General Miles had also ordered the arrest of Big Foot, who had been known to live along the Cheyenne River in South Dakota. But, Big Foot and his followers had already departed south to Pine Ridge, asked there by Red Cloud and other supporters of the whites, in an effort to bring tranquility. Miles sent out the infamous Seventh Calvary led by Major Whitside to locate the renegades. They scoured the Badlands and finally found the Miniconjou dancers on Porcupine Creek, 30 miles east of Pine Ridge. The Indians offered no resistance. Big Foot, ill with pneumonia, rode in a wagon. The soldiers ordered the Indians to set up camp five miles westward, at Wounded Knee Creek. Colonel James Forsyth arrived to take command and ordered his guards to place four Hotchkiss cannons in position around the camp. The soldiers now numbered around 500; the Indians 350, all but 120 of these women and children.

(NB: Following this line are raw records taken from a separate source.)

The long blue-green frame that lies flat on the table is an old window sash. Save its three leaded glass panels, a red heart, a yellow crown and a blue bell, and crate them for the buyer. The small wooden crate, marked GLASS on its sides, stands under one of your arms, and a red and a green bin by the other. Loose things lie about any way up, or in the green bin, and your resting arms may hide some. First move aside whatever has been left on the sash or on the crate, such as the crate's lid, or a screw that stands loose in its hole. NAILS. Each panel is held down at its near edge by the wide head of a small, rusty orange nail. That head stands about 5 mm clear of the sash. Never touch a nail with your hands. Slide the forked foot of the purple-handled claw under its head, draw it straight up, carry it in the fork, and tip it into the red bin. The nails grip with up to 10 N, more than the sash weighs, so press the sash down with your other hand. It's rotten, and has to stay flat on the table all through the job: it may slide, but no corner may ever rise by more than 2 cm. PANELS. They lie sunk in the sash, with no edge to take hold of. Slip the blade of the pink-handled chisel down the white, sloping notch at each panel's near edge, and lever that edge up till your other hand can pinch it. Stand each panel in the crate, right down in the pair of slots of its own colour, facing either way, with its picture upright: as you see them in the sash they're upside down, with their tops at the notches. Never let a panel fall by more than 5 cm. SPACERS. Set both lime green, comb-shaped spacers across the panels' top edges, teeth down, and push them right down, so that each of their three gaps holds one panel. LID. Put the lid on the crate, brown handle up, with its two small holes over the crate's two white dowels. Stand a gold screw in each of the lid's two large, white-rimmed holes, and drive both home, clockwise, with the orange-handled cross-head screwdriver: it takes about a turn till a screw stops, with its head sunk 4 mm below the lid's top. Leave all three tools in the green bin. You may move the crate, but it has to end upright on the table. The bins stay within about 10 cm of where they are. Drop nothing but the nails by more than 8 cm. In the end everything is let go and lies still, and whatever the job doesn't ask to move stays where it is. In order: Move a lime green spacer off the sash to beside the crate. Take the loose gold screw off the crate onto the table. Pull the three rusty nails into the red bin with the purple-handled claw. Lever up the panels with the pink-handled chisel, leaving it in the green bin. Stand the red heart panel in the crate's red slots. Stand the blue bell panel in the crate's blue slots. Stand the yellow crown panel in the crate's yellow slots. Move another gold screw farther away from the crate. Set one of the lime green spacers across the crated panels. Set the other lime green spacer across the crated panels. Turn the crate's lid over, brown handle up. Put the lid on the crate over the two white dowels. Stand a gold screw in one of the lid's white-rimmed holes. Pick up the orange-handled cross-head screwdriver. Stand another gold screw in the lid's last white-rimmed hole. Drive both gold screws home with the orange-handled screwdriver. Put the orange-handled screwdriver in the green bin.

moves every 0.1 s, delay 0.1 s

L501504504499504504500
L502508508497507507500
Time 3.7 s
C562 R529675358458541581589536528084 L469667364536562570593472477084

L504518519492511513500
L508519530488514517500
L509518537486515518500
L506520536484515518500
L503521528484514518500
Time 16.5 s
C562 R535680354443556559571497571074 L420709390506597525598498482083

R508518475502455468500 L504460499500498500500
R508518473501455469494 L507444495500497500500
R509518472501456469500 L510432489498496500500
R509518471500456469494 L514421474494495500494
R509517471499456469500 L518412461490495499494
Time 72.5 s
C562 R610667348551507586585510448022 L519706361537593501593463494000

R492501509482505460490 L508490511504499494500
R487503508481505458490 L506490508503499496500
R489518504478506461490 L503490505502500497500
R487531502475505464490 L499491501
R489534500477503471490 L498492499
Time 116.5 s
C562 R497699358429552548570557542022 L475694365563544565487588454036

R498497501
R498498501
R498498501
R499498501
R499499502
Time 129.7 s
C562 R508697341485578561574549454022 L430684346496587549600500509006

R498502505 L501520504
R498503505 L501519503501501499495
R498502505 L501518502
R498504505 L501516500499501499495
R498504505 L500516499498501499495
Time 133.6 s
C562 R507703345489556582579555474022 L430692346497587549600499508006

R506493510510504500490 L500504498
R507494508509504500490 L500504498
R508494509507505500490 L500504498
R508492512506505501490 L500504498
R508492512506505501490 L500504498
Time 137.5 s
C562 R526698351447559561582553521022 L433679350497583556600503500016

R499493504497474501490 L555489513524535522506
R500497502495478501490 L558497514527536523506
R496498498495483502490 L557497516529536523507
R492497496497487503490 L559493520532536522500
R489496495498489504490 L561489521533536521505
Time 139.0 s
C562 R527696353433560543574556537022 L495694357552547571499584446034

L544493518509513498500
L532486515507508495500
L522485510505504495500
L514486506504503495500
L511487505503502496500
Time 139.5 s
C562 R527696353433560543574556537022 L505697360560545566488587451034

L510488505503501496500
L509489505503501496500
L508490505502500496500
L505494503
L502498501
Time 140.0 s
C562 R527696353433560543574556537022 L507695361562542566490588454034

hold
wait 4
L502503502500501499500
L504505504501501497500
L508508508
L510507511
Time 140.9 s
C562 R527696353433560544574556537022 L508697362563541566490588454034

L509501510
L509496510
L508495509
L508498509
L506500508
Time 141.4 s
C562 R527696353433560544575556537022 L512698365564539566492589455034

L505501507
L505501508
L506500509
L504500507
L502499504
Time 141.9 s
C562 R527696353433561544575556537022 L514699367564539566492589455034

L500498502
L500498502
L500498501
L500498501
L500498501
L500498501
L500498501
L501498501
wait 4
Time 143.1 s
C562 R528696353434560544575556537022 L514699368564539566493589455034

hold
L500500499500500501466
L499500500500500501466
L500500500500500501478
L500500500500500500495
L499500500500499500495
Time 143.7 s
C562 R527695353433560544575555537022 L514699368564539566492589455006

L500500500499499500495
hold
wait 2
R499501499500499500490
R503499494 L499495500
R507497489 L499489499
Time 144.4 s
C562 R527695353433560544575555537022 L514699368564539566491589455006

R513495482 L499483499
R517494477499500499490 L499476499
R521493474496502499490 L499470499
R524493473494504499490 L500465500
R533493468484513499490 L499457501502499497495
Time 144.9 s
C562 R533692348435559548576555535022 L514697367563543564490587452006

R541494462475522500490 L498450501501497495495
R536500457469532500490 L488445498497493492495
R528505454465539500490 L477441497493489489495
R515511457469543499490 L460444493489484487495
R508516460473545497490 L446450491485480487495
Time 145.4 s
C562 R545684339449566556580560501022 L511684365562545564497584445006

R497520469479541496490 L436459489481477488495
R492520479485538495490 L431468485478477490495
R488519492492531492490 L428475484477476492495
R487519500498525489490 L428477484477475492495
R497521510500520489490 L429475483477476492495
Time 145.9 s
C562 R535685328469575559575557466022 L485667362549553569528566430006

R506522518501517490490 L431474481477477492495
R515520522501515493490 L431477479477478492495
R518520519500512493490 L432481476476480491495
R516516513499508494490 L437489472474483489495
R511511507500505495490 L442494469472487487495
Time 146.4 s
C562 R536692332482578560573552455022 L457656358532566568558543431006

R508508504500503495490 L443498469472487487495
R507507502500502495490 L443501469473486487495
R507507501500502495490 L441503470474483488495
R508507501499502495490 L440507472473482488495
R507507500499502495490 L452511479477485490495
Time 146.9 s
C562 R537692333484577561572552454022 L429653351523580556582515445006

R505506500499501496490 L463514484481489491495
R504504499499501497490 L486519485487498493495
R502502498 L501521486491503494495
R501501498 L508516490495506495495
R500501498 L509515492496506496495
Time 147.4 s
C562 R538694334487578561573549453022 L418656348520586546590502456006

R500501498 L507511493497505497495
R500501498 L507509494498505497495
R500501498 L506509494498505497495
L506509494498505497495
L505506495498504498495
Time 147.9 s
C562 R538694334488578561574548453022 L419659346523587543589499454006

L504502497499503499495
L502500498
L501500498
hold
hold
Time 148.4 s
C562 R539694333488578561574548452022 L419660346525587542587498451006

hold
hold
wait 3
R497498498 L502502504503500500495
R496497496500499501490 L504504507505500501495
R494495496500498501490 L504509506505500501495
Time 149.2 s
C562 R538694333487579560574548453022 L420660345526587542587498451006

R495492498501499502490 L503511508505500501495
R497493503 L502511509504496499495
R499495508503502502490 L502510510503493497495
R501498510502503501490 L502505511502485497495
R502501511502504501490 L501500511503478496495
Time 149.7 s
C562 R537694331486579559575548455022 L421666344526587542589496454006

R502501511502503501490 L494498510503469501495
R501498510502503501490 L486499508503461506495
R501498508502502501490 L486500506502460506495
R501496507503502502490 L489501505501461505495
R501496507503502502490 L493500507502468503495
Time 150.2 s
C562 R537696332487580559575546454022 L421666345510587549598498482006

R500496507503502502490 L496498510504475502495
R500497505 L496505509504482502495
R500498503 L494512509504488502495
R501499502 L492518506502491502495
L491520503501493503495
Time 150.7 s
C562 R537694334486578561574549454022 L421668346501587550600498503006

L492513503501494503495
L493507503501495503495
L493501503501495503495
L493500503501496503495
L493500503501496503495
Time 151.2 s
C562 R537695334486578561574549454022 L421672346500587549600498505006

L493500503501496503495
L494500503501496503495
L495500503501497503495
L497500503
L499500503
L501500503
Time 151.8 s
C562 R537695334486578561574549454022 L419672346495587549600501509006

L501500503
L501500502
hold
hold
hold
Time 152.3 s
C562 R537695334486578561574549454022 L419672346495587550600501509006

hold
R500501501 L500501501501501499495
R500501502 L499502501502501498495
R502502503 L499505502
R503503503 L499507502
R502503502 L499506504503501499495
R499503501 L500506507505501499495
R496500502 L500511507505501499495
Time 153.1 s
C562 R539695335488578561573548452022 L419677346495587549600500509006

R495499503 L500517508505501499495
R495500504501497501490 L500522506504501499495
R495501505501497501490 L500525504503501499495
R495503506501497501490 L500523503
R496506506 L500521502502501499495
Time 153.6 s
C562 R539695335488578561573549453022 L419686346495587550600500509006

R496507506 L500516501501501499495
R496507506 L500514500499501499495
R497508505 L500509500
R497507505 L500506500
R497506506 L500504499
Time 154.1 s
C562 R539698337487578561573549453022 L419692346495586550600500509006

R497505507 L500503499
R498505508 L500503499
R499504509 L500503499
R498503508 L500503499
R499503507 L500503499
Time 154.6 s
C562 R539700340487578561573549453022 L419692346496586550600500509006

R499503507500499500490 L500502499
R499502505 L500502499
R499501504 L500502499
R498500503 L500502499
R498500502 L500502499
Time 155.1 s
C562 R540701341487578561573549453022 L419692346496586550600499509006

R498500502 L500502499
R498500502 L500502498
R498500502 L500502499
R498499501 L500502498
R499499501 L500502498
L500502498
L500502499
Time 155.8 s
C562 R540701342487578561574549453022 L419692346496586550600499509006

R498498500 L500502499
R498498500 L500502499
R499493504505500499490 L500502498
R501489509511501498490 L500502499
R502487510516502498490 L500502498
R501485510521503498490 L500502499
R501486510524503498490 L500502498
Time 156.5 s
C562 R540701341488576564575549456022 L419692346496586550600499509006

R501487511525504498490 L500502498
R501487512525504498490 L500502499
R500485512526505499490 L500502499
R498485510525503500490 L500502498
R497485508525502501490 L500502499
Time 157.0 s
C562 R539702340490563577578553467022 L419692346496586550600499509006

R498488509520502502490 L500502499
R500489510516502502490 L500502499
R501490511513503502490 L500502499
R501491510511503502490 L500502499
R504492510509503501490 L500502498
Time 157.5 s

The following morning, December 29, 1890, the soldiers entered the camp demanding the all Indian firearms be relinquished. A medicine man named Yellow Bird advocated resistance, claiming the Ghost Shirts would protect them. One of the soldiers tried to disarm a deaf Indian named Black Coyote. A scuffle ensued and the firearm discharged. The silence of the morning was broken and soon other guns echoed in the river bed. At first, the struggle was fought at close quarters, but when the Indians ran to take cover, the Hotchkiss artillery opened up on them, cutting down men, women, children alike, the sick Big Foot among them. By the end of this brutal, unnecessary violence, which lasted less than an hour, at least 150 Indians had been killed and 50 wounded. In comparison, army casualties were 25 killed and 39 wounded. Forsyth was later charged with killing the innocents, but exonerated.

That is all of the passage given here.